Esclavagistes et proxénètes

Une habitude assez courante de toutes les colonies esclavagistes fut d’acheter de jolies esclaves non seulement pour que le propriétaire puisse en abuser sexuellement, mais aussi pour en tirer un substantiel profit.

Il existait un marché parallèle et officieux concernant les jolies femmes esclaves. Ce marché était destiné bien sûr à permettre aux esclavagistes amateurs de beautés africaines de s’approvisionner. Les prix n’avaient rien à voir avec le marché courant.

C’est sur ce marché que s’approvisionnaient les maisons de prostitution qui étaient nombreuses et très fréquentées dans les colonies (notamment par les « petits blancs », les soldats, les marins, qui n’avaient pas les moyens d’acheter une esclave, surtout jolie).

Tous les témoignages sont concordants : les moeurs, déjà extrêmement relâchées dans l’Europe du 18e siècle, étaient incontrôlables aux colonies.

Une autre pratique très courante pour les maîtres de jolies esclaves consistait à les louer, à la journée, à la semaine, au mois, ou de leur imposer de racoler en ville, avec l’obligation de revenir chaque jour ou chaque semaine avec une somme fixée par le maître.

Toutes ces pratiques existèrent aux États-Unis jusqu’en 1865 et certainement au-delà.

Bien entendu, certaines esclaves étaient discrètement vendues (ou louées) à des maisons de prostitution européennes. Outre les maisons spécialisées – les fameux bordels à négresses – l’engouement pour les prostituées afro-descendantes fut frénétique dans le Paris du 18e siècle.  Des noms nous sont parvenus : on sait qu’une certaine Betsi (ou Betzi) était très demandée. Les prostituées européennes et les maquerelles les employant se plaignirent tout à fait officiellement de ce qu’elle estimaient être une concurrence déloyale.
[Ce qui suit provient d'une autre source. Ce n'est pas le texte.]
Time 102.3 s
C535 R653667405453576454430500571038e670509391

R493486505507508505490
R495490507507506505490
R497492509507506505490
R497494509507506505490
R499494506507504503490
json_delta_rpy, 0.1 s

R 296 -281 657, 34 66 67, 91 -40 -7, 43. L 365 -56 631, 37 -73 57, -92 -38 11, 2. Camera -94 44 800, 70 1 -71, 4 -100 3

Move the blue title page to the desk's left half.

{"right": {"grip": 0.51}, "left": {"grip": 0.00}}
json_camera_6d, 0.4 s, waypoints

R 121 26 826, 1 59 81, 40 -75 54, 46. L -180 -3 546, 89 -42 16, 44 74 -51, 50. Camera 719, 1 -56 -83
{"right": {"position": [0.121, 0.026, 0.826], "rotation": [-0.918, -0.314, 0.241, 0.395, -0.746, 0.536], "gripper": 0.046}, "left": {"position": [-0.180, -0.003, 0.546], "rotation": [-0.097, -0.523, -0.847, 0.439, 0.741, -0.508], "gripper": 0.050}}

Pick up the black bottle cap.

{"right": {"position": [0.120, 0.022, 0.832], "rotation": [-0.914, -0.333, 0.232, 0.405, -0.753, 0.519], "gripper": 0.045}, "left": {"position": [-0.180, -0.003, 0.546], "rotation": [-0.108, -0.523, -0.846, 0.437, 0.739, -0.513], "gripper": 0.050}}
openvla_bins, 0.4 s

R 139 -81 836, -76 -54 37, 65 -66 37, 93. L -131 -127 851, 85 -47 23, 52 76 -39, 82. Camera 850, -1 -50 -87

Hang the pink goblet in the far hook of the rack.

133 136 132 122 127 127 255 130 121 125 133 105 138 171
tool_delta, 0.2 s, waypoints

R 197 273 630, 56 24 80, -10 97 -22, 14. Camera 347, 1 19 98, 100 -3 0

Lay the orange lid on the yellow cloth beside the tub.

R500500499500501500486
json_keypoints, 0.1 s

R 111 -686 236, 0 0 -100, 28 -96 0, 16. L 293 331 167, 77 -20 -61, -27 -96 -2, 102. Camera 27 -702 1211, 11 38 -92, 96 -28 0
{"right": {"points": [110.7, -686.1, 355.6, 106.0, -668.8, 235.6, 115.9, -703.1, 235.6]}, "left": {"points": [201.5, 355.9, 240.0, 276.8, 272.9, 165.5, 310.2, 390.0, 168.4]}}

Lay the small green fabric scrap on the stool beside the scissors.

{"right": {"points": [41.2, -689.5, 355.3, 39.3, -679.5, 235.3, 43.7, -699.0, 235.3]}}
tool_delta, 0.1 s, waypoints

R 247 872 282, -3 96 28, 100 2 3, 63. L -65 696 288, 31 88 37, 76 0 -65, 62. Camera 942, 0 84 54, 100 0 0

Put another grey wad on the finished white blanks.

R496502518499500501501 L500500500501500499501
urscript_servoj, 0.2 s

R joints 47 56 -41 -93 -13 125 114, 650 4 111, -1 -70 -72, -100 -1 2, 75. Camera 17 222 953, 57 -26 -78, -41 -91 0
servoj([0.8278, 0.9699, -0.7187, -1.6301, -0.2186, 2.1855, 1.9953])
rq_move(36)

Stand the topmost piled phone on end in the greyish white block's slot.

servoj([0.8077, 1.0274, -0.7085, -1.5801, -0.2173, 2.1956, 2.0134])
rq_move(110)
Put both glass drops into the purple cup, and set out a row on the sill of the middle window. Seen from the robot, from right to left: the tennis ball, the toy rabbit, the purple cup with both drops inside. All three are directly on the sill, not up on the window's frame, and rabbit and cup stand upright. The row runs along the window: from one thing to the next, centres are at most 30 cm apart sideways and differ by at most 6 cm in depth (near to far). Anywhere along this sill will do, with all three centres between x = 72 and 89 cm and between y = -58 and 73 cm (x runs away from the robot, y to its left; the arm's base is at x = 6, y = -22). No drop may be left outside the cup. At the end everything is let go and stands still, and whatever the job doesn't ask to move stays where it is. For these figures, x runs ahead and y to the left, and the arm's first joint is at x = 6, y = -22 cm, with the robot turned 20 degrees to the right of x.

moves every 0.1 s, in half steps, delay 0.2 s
Ce qui était vrai pour les femmes le fut très certainement pour les jeunes hommes et, hélas, les enfants.

Les historiens officiels des anciens pays esclavagistes sont généralement très discrets sur ces sujets. Mais quand on sait comment sont traitées certaines femmes – de toutes couleurs – dans des pays dits civilisés où l’esclavage est théoriquement aboli, quand on sait la demande des Européens pédophiles en Haïti, ils pourraient imaginer ce qu’il en était sous le régime du Code noir.